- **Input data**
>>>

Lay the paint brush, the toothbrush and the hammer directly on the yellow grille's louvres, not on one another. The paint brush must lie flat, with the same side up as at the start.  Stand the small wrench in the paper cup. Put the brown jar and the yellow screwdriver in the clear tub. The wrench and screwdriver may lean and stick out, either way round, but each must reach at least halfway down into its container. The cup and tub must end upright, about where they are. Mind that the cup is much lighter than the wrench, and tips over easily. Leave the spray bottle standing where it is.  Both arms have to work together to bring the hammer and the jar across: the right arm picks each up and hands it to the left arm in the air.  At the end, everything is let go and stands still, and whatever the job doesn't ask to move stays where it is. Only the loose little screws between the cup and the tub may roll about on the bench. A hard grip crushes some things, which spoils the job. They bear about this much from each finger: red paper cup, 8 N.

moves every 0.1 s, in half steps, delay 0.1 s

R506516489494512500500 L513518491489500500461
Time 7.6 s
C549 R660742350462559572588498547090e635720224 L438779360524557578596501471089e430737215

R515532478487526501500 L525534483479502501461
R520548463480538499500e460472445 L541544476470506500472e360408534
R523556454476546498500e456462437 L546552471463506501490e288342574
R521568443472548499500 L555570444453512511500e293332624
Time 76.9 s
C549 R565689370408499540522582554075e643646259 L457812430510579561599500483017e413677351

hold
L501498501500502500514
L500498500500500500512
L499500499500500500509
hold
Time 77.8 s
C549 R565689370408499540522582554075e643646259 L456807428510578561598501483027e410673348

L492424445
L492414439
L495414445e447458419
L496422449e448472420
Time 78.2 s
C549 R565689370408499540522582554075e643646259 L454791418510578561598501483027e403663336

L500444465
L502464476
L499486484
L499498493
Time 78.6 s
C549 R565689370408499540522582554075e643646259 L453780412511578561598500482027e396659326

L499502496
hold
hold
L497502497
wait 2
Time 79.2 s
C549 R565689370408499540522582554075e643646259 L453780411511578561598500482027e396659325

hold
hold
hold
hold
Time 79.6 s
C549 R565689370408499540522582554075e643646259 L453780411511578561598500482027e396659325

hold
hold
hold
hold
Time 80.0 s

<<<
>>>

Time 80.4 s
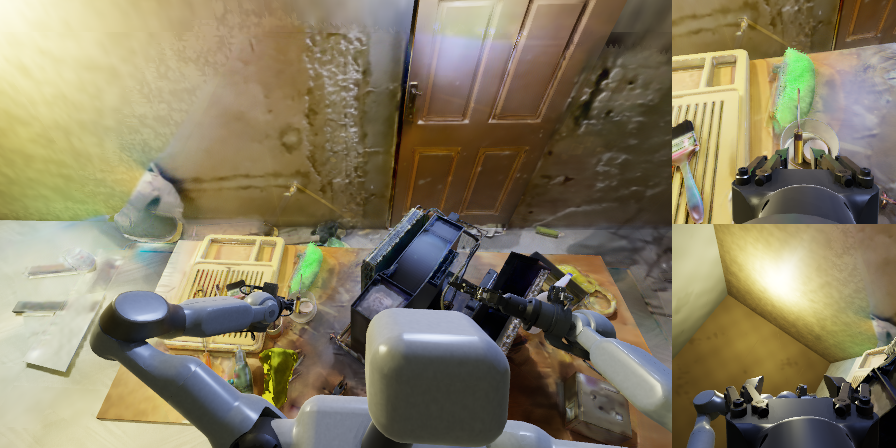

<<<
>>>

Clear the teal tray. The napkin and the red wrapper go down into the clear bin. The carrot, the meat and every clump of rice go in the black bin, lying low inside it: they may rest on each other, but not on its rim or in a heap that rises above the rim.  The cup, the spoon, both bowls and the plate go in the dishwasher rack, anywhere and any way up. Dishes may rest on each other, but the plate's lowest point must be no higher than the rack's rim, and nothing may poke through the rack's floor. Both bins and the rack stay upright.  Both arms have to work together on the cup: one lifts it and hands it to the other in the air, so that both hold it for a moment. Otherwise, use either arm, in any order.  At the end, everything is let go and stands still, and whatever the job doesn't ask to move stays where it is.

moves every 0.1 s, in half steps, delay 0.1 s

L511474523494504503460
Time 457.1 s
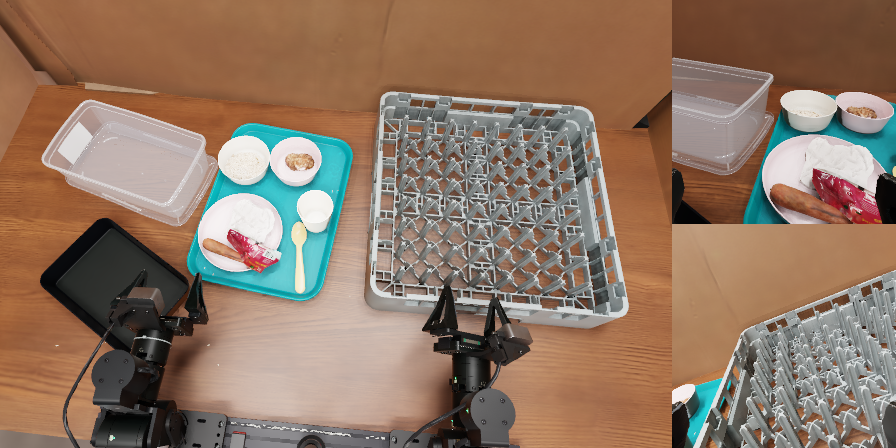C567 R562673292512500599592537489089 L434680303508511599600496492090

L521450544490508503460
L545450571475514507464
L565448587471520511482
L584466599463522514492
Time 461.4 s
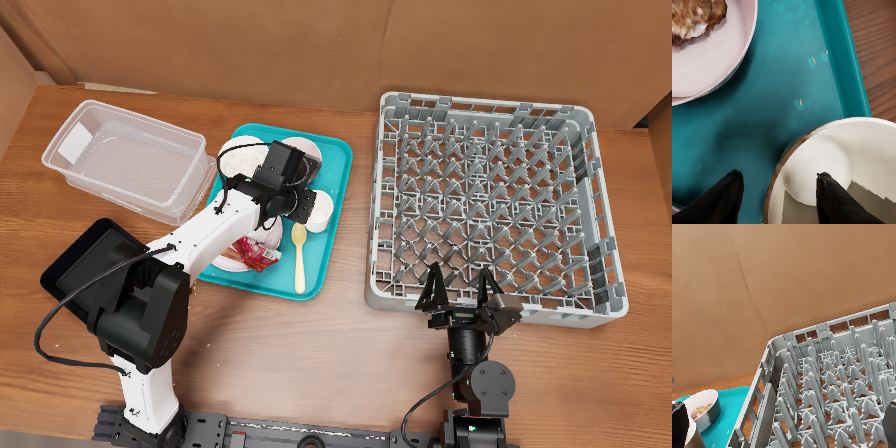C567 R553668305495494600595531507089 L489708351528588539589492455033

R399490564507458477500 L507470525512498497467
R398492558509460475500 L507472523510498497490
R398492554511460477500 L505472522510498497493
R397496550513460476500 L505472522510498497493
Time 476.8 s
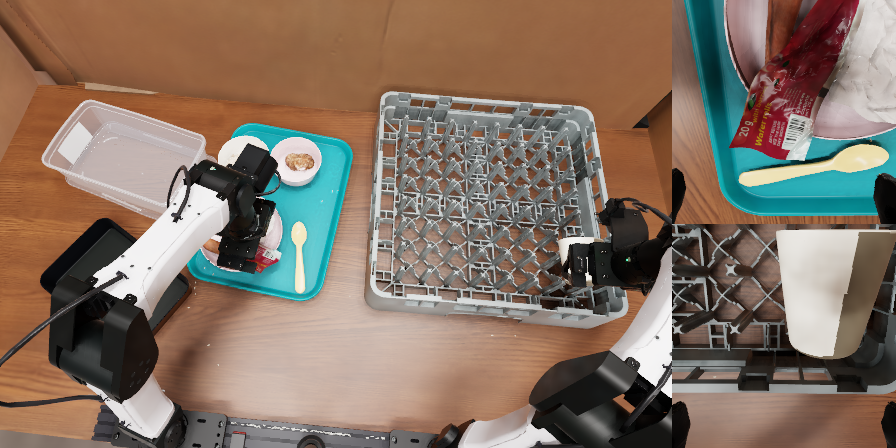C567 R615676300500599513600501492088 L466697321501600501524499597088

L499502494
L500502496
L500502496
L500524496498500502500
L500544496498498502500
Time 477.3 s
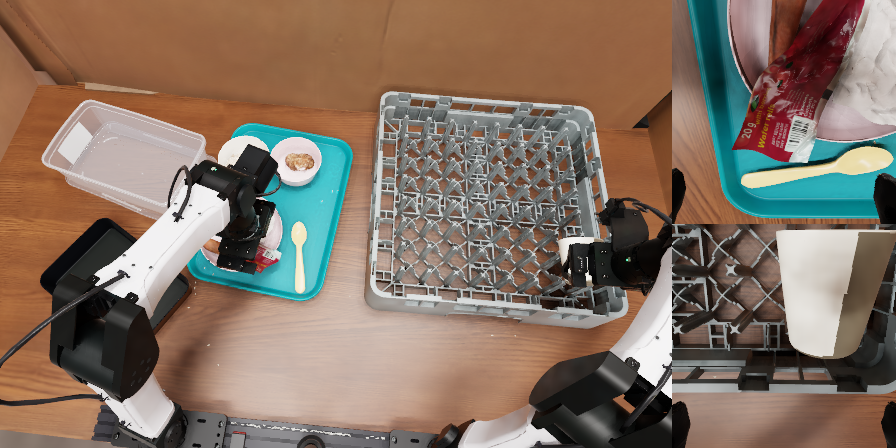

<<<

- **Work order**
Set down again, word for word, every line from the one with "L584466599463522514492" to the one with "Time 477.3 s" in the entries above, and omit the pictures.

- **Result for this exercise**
L584466599463522514492
Time 461.4 s
C567 R553668305495494600595531507089 L489708351528588539589492455033

R399490564507458477500 L507470525512498497467
R398492558509460475500 L507472523510498497490
R398492554511460477500 L505472522510498497493
R397496550513460476500 L505472522510498497493
Time 476.8 s
C567 R615676300500599513600501492088 L466697321501600501524499597088

L499502494
L500502496
L500502496
L500524496498500502500
L500544496498498502500
Time 477.3 s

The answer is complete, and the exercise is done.